I really am Dazed and Confused

Okay,  the last few weeks have been a roller coaster for me. I almost don't know if I should start writing this for I feel I will offend someone. Then as someone once said, if they know me they will understand. If they don't know me then who cares. I have had many emotion over whelm me as of late. My wife and I have decided to split, and she has left the house again. Of course it is all because of me. Strange seem she left the first time because of me. Here again, I have always been told it is two side to every story. Guess mine doesn't count in this case. Still it is a unpleasant feeling to me. It sadden me. I don't hate her. Then again I'm not a hating person. But it is over.
 Then  on April 13 my father past away. It was not expected. He did have a serious cancer surgery but he was suppose to be doing well. In fact they had move him out of ICU to a room in a ward. Then that morning my sister and brother in law went to see him and found him. All the second guessing of the hospital help is not important. He had past. God had called him home. I thought I would handle it fairly easy. How soon I found out I would not. He and I had grown apart over the last twenty years. But since my two heart attacks last year, we started to talk more. We came to impasse with each other. He was not one who would profess his love openly. But you knew he was truely interested in my life. He even wrote on the pillow they give open heart patients, that I was a good man. Me, he call me a good man. Now I find myself looking at pillow everyday. No not read it, just look at it. I have a difficult time reading what he wrote. It really cut deep into my already wounded heart. I had a very dear friend tell me that I probably should write about these things. It would be good for me. I am finding she was right. Crying is just a emotion that happens and I need to get this stuff behind me. I hate that when I talk about him, my eyes start to moisten. I use to be able to make myself hard hearted. But the last 4years have really poured meat tenderizer on my heart. Now I don't want to be so hard. I have found some good friends. I am happy around them. And I like that feeling. One has some kids that I find a joy to be around.

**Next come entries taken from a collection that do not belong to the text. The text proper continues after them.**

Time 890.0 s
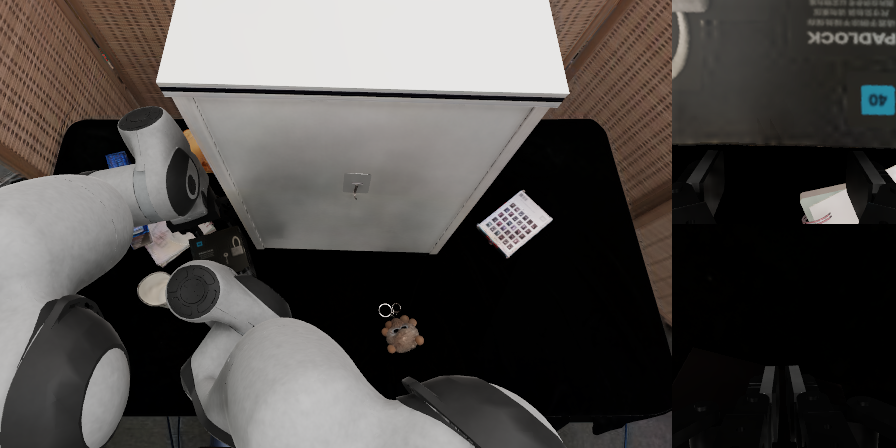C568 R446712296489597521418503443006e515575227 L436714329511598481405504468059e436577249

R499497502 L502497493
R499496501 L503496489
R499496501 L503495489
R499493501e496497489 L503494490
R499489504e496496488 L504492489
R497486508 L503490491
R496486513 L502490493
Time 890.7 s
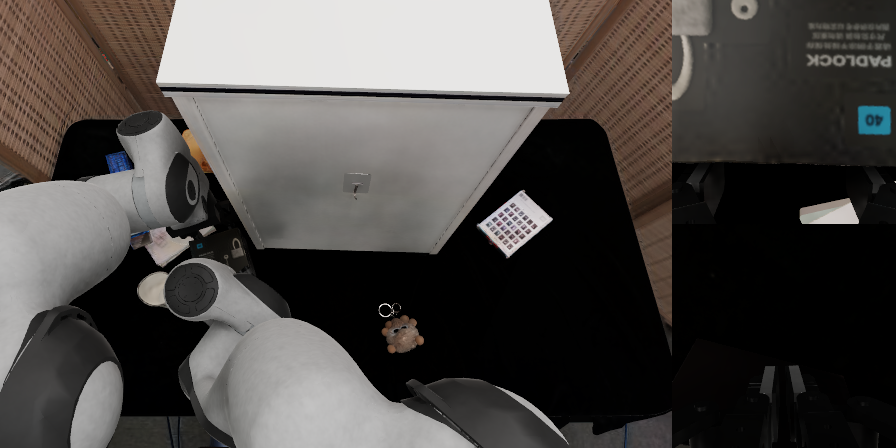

Others that justs make me feel welcome at anytime. Then another that has me thinking. Then that old feeling of don't get to close or you may be hurt again comes in my head. I think that may be normal after what I have felt the last year especially. But I don't want to be alone. And I guess in spirit I am not. My friends were very supported in my time of mourning. I was so glad I could talk to Ariel that day. She said little. But listen to my ranting and babbling, yes I was babbling, then added some suggestion from her own experience. I think I may be babbling now. But I was sitting here and hit a low spot so I thought I would give it a try and write about Dad and me. He was my little league coach you know. That was the best part of our life. He made me a allstar two years in a row. Yep, one year with a broken leg. I was still selected to the allstar team. Thank you for those memories.
 Now I must leave this episode of my life. That is I am closing this blog. Not that couldn't write more, just I am tired of reliving it for now. Even though I think things for me will get worse before they get better. Just wait!

1 comment:

love Brandi said...

Baby steps is all it takes. What you can handle and what you can put out. Don't force it, it will come. I am proud of you!!! And I agree, it will get worse before it gets better, always does, but have you thought that just maybe you have just experienced the worse?